We’ve just got to hope the polling stays strong.
Interesting. He also makes my own point that this could be a genuine issue for her if the GOP had been doing something other than obstructing Obama over the past few years.
Daniel Larison reads Hillary Clinton’s book and finds that she learned nothing from the Iraq war and still presents as the liberal hawk she was before. However:
Like so many other Democratic hawks, Clinton has discovered that she can avoid revisiting any earlier assumptions about U.S. foreign policy or her views about the U.S. role in the world as long as she disavows past support for the Iraq war. So she does the bare minimum to adapt to the changes in her party and in the country while retaining the same bad hawkish and conventional instincts that led her to support the invasion in 2002. Clinton hasn’t learned anything important from getting the Iraq vote wrong, and we have every reason to expect that her future foreign policy decisions would be marred by the same hawkish mistakes that have characterized her record up until now.
What does this mean? It means that if you are ready for the US to stand down on its world policeman role, you need to insist on answers to questions that might illuminate that from her. Because this is apparently what you’ll be hearing:
“I had this sense that I had voted for it, and we had all these young men and women over there, and it was a terrible battle environment,” Clinton said. “I knew some of the young people who were there and I was very close to one Marine lieutenant who lead a mixed platoon of Americans and Iraqis in the first battle for Fallujah.”
“So I felt like I couldn’t break faith with them,” she continued. “Maybe that doesn’t make sense to anybody else but me, but that’s how I felt about it. So I kept temporizing and I kept avoiding saying it because I didn’t want there to be any feeling that I was backing off or undercutting my support for this very difficult mission in Iraq.”
Charming, but what about the faith she broke with the people who opposed this thing?
Then there’s the double standard, which I suppose we’ve got another few years to listen to.

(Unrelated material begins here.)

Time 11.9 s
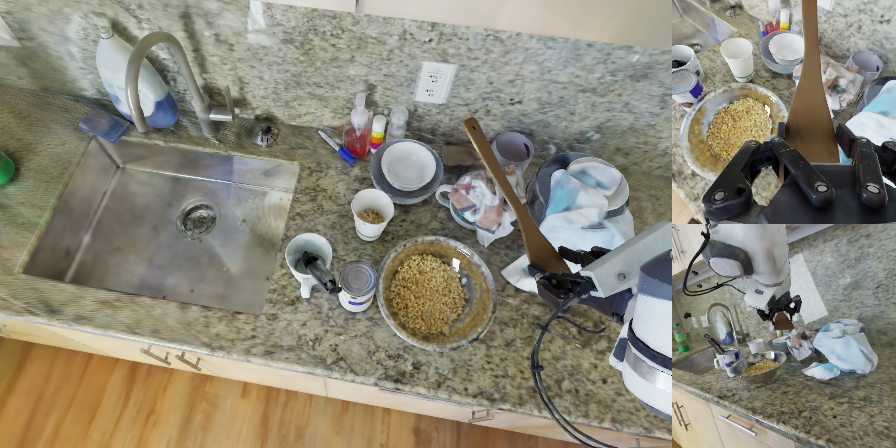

Media Matters asks why the press went crazy in characterizing Hillary Clinton as “testy” or listing gaffes that weren’t when Chris Christie famously and routinely berates everyone in front of him with nary a “testy” peep from the press:
But apparently she was supposed to roll over. Because by standing up for herself (while never raising her voice), Clinton was breathlessly tagged as combative and unnerved in the wake of a mildly contentious back-and-forth:
Instapundit called her “testy,” as did MSNBC, and New York Magazine does, too, also writing that “Hillary won’t say she evolved on gay marriage.” The Wall Street Journal also picks up the “testy” line, while the New York Daily News prefers “lashes out” in a “tense” interview. Mediaite says she “snaps” at NPR’s interviewer. Oh, and Politico prefers “testy.”
The media message to Clinton was clear last week: You can’t lose your cool when dealing with the press. You can’t try to intimidate reporters. And you certainly can’t try to bluster them off tough questions. Those are the guidelines established for Clinton if she plans to run to become the country’s first woman president.
Who is allowed to do all those things? Chris Christie, for one.
Prior to the eruption of his lane-closing controversy in January, the Republican governor of New Jersey and presidential hopeful had spent four years basking in the Beltway media glow specifically because of his eagerness to unleash combative, insulting bromides, including some against the press. It showed he was authentic!
It’s going to be interesting, that’s for sure.